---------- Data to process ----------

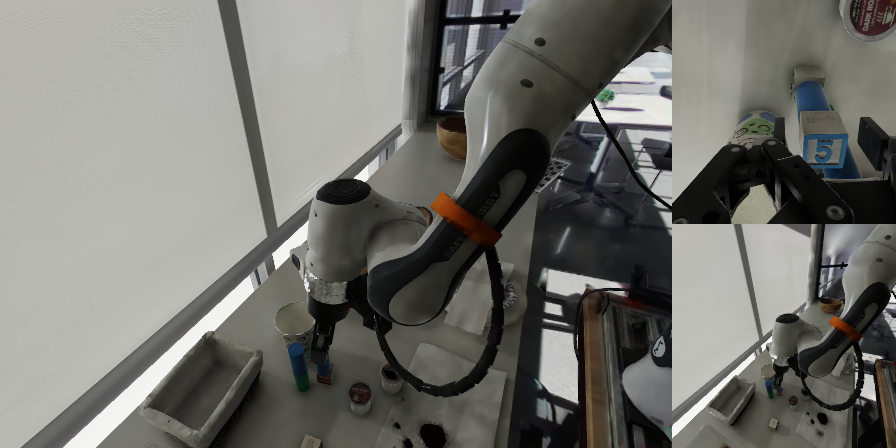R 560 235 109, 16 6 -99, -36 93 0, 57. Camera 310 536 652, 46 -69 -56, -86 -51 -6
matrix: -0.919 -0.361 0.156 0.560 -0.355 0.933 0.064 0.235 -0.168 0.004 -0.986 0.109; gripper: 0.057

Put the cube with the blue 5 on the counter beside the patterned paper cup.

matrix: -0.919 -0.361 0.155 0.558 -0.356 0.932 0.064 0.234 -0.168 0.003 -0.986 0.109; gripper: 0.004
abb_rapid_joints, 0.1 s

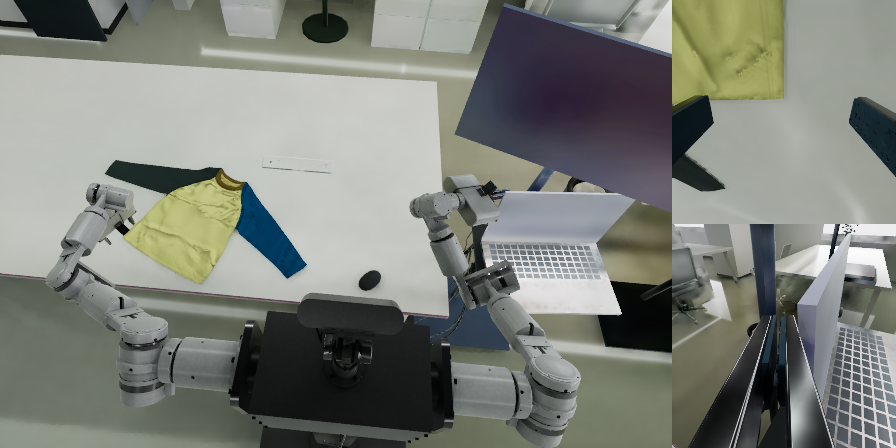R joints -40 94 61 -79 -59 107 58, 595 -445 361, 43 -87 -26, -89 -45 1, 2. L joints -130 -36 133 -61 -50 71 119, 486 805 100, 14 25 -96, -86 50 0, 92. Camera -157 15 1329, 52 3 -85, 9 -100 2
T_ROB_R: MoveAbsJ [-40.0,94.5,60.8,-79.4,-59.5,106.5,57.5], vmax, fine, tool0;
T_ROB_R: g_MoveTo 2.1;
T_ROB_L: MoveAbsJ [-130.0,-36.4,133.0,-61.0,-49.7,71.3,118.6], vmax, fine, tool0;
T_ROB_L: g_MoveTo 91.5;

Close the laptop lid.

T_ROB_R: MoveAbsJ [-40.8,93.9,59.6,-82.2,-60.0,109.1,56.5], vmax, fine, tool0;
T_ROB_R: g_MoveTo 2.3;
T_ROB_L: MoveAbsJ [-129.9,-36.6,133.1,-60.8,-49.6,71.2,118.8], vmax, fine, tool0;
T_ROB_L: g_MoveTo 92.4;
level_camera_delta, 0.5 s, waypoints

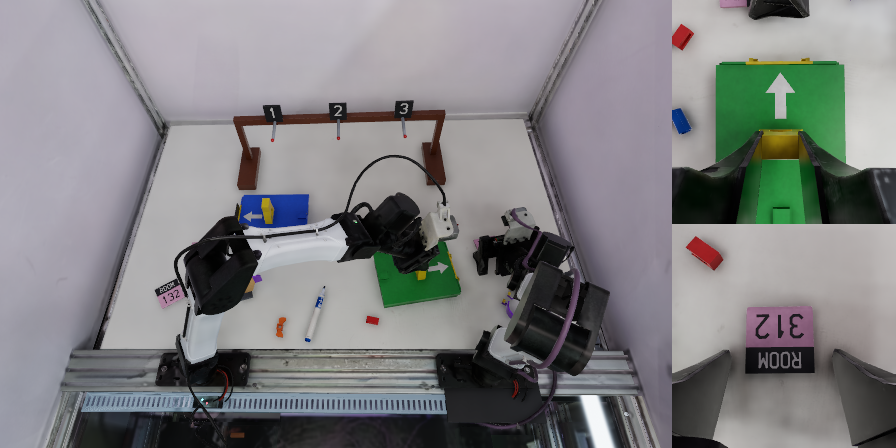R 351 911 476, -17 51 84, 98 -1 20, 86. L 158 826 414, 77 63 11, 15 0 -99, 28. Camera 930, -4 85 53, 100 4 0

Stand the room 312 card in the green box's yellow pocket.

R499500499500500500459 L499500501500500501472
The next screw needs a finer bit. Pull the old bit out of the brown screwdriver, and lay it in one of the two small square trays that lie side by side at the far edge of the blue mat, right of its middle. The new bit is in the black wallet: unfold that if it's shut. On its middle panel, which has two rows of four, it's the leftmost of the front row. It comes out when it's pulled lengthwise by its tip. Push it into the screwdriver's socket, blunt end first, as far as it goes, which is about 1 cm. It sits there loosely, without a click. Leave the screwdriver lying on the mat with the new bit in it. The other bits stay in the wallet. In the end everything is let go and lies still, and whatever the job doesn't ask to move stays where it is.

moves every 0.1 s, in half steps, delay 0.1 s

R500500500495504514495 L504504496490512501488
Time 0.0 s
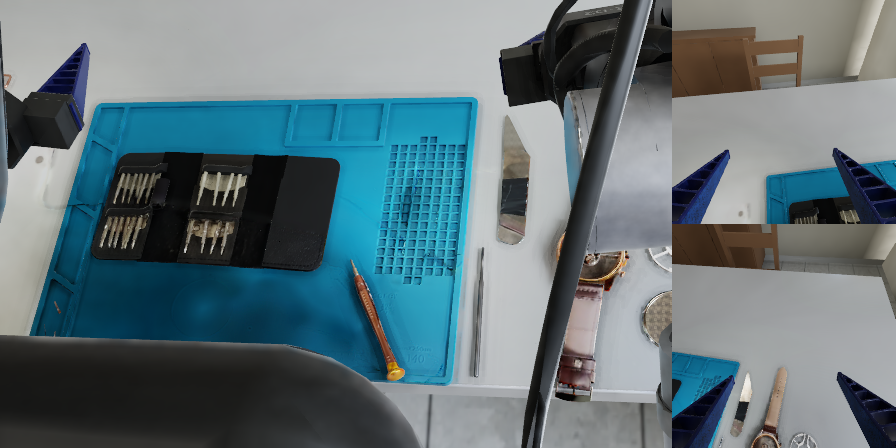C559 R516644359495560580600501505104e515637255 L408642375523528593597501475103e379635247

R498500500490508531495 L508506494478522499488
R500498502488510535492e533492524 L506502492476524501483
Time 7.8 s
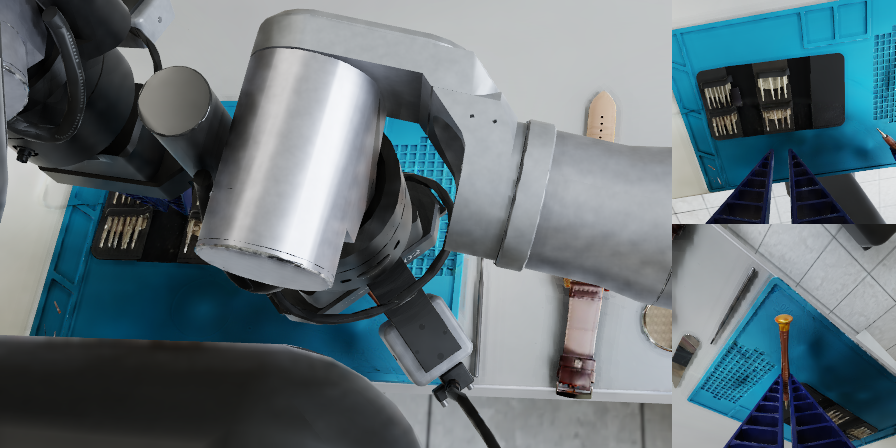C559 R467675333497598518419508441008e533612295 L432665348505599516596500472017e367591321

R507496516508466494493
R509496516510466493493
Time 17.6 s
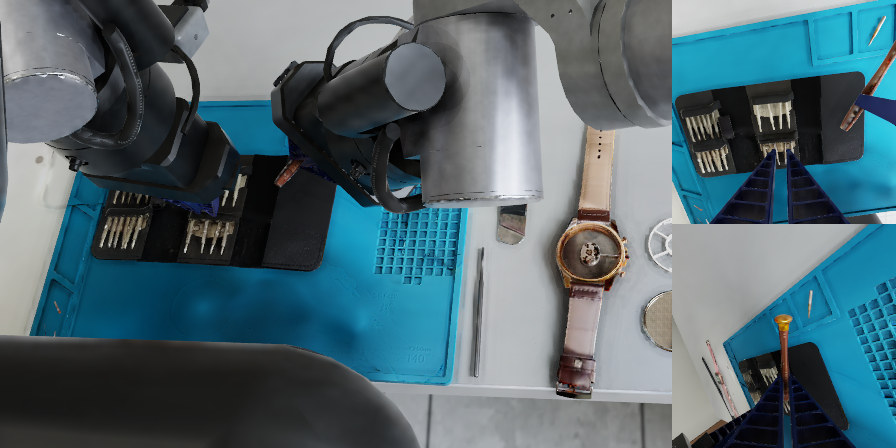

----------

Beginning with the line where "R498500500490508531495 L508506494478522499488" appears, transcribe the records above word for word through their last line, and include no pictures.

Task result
R498500500490508531495 L508506494478522499488
R500498502488510535492e533492524 L506502492476524501483
Time 7.8 s
C559 R467675333497598518419508441008e533612295 L432665348505599516596500472017e367591321

R507496516508466494493
R509496516510466493493
Time 17.6 s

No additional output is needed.